If the answer is "No," what if he asks, "Which of those vows is conditioned on your spouse keeping his vows?"
And what if those Scriptures, and those vows, then formed the continuing context for the discussion of any and all marital frictions? That is, what if every complaint, every grudge is put in the context, first, of each person's humble submission to the Lordship of Christ, and second, of each person's sole sworn responsibility to keep his wedding vows from the heart?
Would it not be the case that they would normally be left with two categories of issues: (A) relatively trivial matters that can be readily dealt with in Biblical wisdom and grace, or (B) actual sins, which also can readily be dealt with by repentance, or may become objects of church discipline?

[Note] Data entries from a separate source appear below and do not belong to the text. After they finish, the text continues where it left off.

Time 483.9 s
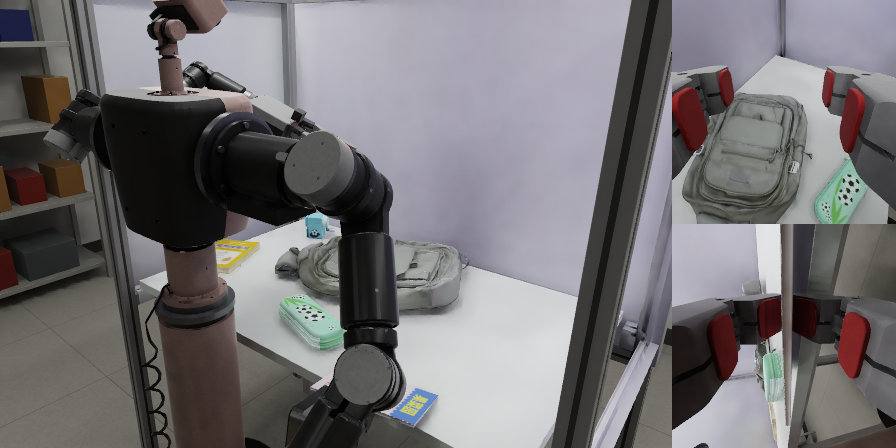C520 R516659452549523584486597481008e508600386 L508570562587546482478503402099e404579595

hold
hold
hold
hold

One more question. It may be loaded, but I ask sincerely: do you think that any marriage could be other than happy, where both husband and wife are constantly seeking God for grace heartily and individually to keep their wedding vows, and to fulfill His word? Where both are focusing on their own obligation before God, from the heart?

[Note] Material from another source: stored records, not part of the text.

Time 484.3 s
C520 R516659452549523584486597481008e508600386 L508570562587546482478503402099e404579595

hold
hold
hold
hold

I close with a reflection on this penetrating thought, these powerful words, from C. S. Lewis:
To this someone may reply that he regarded the promise made in church as a mere formality and never intended to keep it. Whom, then, was he trying to deceive when he made it? God? That was really very unwise. Himself? That was not very much wiser. The bride, or bridegroom, or the "in-laws"? That was treacherous. Most often, I think, the couple (or one of them) hoped to deceive the public. They wanted the respectability that is attached to marriage without intending to pay the price: that is, they were imposters, they cheated. If they are still contented cheats, I have nothing to say to them: who would urge the high and hard duty of chastity on the people who have not yet wished to be merely honest? If they have now come to their senses and want to be honest, their promise, already made, constrains them. (Mere Christianity [Macmillan: 1960], p. 97)Lewis, I believe, specifically had marital fidelity in mind. But why stop there? If one is expected to keep the promise about "forsaking all other," why not also his promise to "love her, comfort her, honour, and keep her in sickness and in health," or her promise to "obey him, and serve him, love, honour, and keep him in sickness and in health"?
The Christian promised God that he would keep these vows. The Christian led his spouse to believe she could wager her entire life on his personal commitment before God to those sacred vows.
What if Christian married people were actually expected to know, remember, and honor their wedding vows?